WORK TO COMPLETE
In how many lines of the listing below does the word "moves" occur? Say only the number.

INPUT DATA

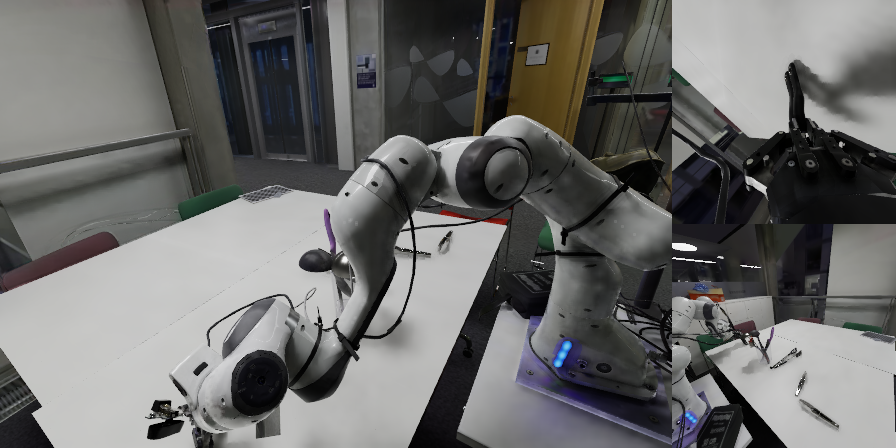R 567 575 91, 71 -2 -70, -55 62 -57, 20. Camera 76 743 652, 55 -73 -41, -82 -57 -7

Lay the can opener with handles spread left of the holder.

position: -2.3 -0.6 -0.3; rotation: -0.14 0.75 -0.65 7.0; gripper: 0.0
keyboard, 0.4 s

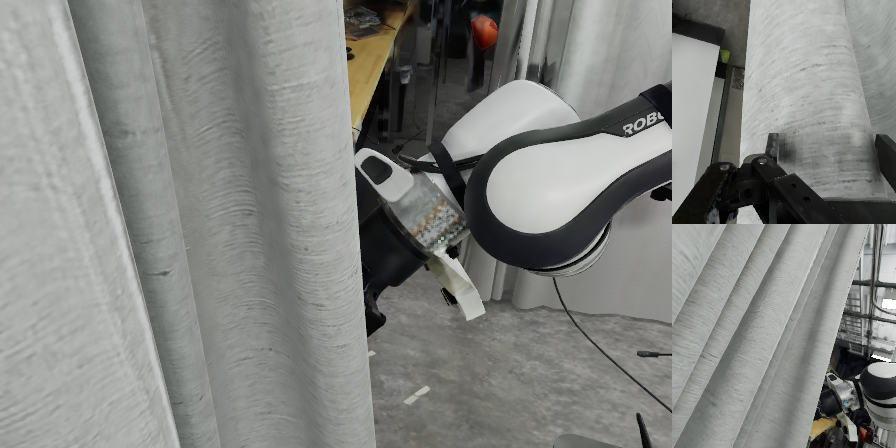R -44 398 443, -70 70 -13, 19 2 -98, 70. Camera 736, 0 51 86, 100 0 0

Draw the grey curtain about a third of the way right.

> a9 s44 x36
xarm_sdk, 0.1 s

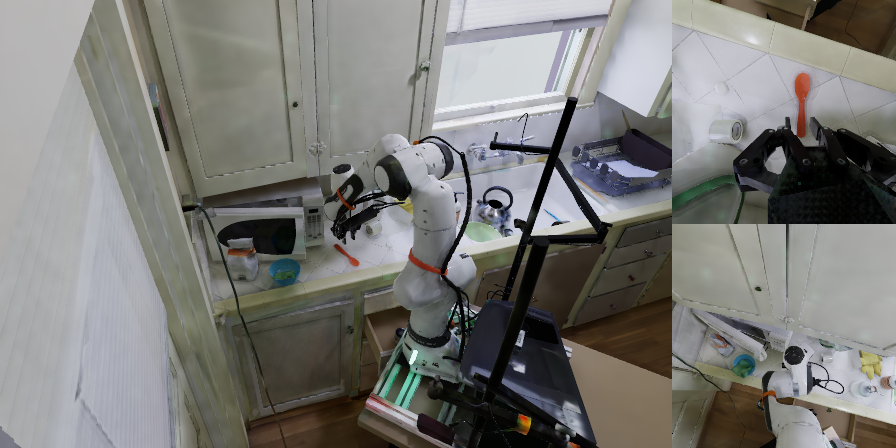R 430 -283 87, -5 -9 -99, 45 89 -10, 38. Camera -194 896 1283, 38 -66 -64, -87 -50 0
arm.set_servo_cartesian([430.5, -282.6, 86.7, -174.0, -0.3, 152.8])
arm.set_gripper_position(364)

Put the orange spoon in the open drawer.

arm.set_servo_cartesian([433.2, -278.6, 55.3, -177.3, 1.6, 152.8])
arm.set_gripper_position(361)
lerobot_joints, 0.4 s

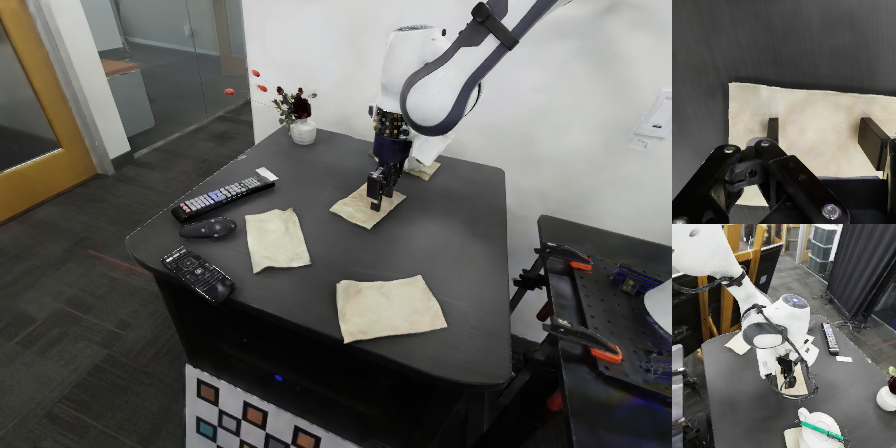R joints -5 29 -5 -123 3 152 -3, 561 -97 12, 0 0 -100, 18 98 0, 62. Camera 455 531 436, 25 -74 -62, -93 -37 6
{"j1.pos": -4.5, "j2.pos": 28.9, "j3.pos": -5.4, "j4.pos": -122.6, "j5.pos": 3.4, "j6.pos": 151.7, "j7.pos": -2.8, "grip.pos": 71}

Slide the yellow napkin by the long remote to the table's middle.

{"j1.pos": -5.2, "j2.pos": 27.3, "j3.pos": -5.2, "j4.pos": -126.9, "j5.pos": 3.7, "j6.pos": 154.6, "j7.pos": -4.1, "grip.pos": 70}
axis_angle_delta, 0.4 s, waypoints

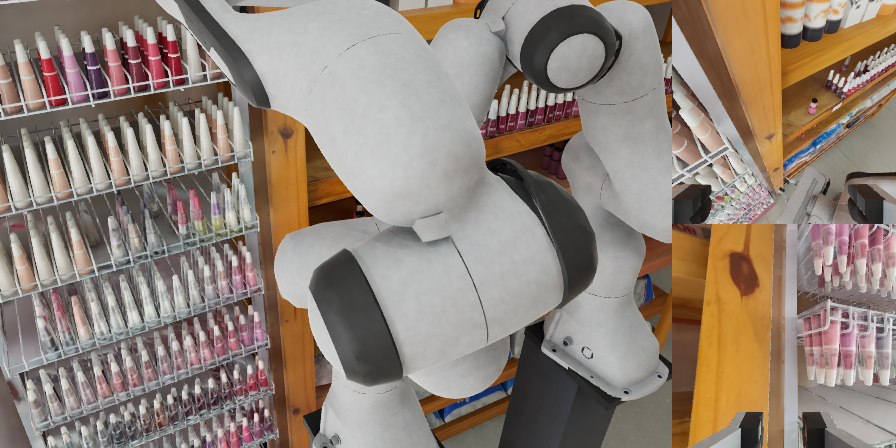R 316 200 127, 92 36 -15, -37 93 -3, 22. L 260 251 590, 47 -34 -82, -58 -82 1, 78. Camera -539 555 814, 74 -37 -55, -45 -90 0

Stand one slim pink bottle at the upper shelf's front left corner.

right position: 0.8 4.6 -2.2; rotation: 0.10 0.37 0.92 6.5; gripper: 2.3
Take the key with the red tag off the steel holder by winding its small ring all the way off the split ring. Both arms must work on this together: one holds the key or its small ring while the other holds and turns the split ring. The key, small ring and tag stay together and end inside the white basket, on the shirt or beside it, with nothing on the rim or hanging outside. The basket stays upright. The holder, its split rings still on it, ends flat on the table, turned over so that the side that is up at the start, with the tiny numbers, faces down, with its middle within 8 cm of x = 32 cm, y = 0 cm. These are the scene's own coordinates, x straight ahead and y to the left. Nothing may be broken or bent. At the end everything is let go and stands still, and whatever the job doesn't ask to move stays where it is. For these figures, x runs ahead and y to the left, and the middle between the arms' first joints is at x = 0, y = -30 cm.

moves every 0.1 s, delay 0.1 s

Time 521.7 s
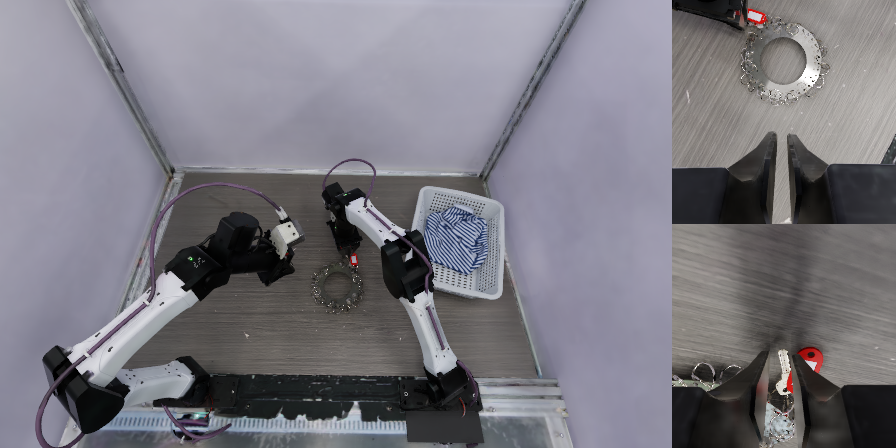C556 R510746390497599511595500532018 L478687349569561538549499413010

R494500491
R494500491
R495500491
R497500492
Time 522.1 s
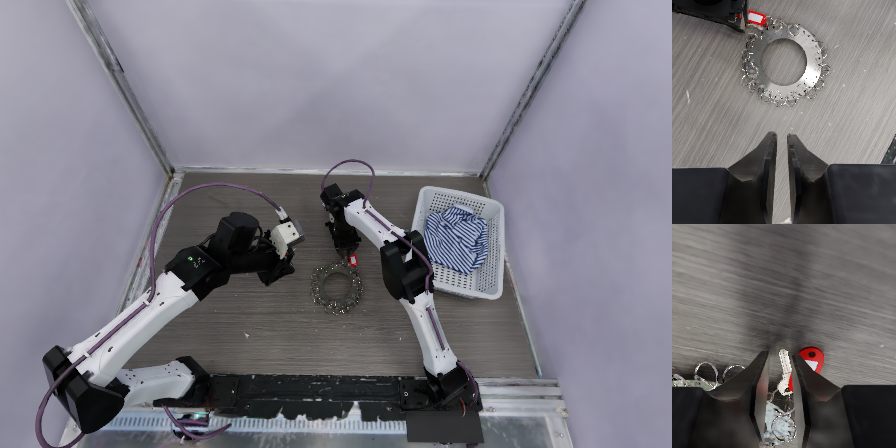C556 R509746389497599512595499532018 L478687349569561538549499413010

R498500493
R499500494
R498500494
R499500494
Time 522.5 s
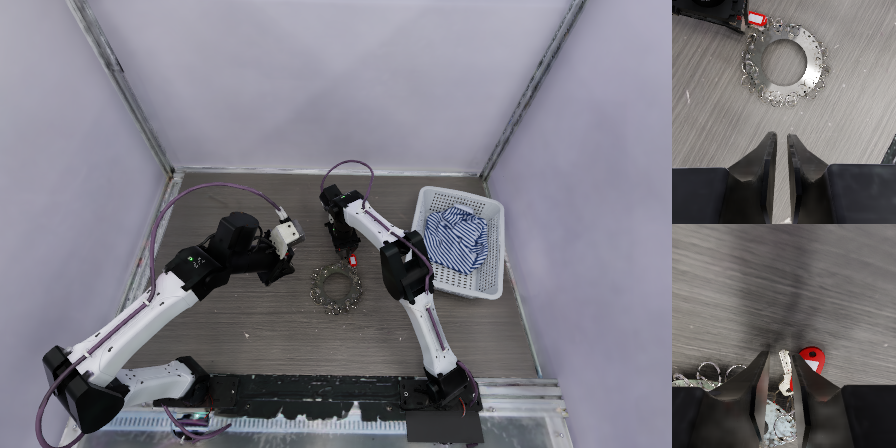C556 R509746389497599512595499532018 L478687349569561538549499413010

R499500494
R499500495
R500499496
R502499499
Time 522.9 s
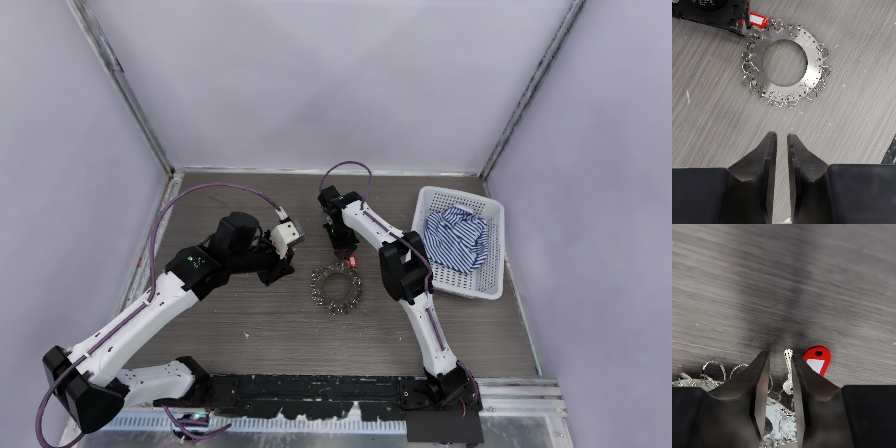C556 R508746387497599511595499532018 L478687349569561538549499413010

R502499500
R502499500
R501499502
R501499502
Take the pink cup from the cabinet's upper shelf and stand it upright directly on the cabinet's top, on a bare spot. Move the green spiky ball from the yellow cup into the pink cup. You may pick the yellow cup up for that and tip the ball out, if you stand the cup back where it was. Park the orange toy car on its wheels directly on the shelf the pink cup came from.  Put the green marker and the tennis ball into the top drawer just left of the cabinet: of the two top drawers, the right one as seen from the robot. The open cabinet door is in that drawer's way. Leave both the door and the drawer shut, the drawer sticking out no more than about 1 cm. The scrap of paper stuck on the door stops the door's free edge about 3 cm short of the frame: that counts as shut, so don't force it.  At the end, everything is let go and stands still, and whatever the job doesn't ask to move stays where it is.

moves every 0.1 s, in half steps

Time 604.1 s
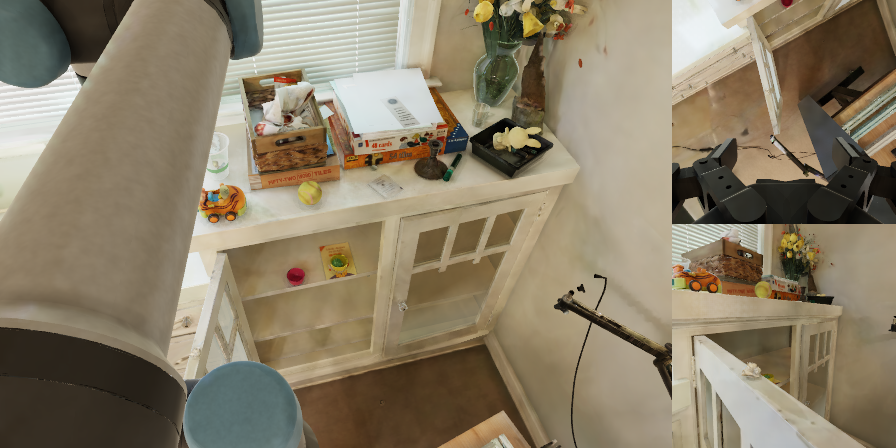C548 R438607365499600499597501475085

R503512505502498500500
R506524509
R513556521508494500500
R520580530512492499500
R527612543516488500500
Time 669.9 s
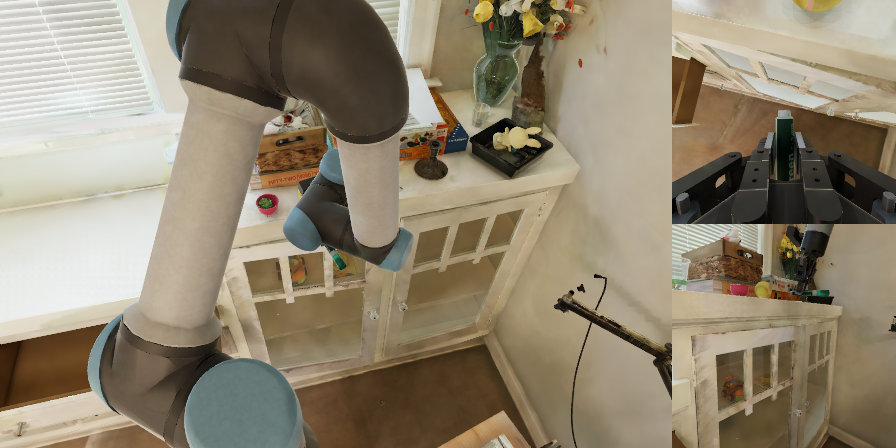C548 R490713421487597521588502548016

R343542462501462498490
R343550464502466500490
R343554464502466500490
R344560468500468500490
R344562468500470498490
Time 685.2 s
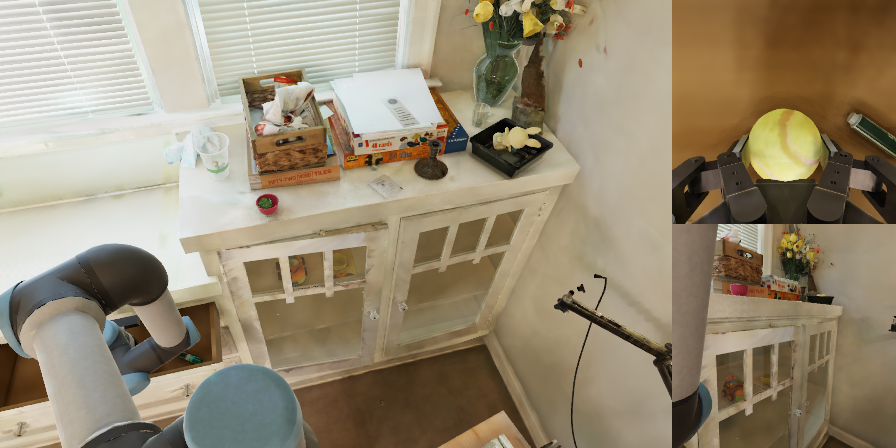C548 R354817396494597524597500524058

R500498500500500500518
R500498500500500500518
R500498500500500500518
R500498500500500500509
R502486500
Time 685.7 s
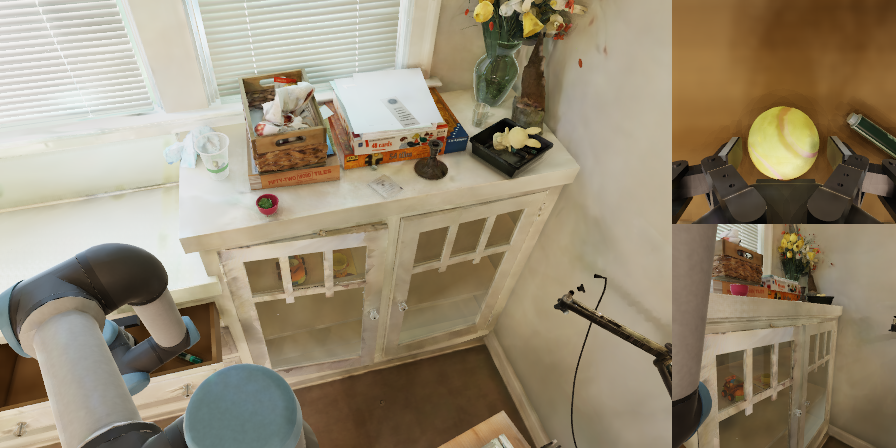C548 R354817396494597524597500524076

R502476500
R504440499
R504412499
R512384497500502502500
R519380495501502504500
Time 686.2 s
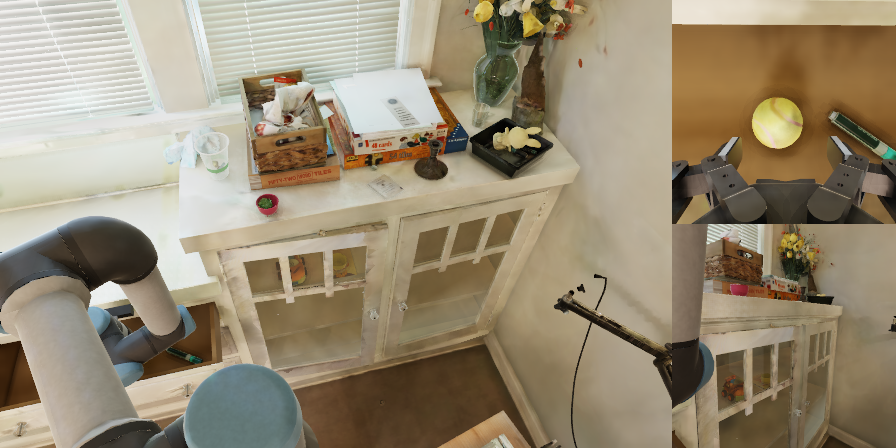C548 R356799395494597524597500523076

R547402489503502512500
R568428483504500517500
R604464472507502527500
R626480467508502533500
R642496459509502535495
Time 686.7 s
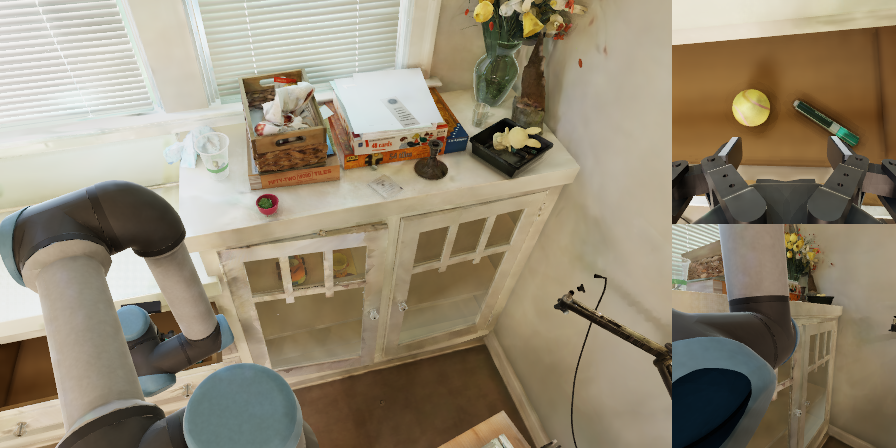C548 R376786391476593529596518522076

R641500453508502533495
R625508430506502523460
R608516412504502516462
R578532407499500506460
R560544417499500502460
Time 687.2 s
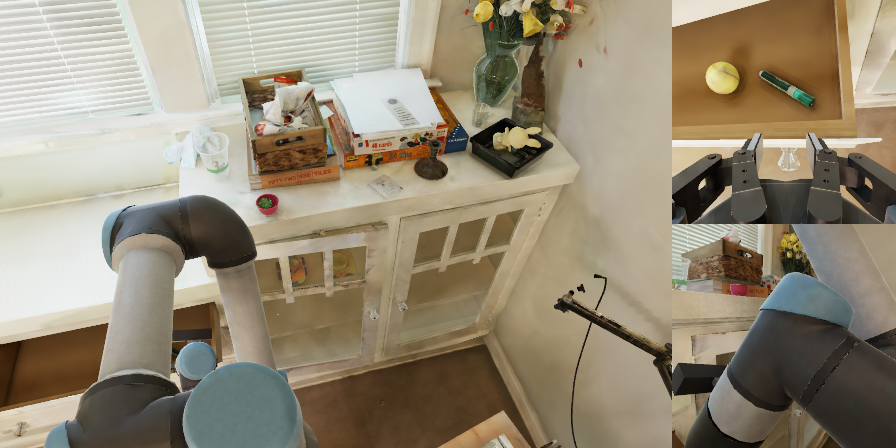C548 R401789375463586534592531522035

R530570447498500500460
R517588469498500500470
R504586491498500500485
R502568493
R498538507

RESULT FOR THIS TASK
2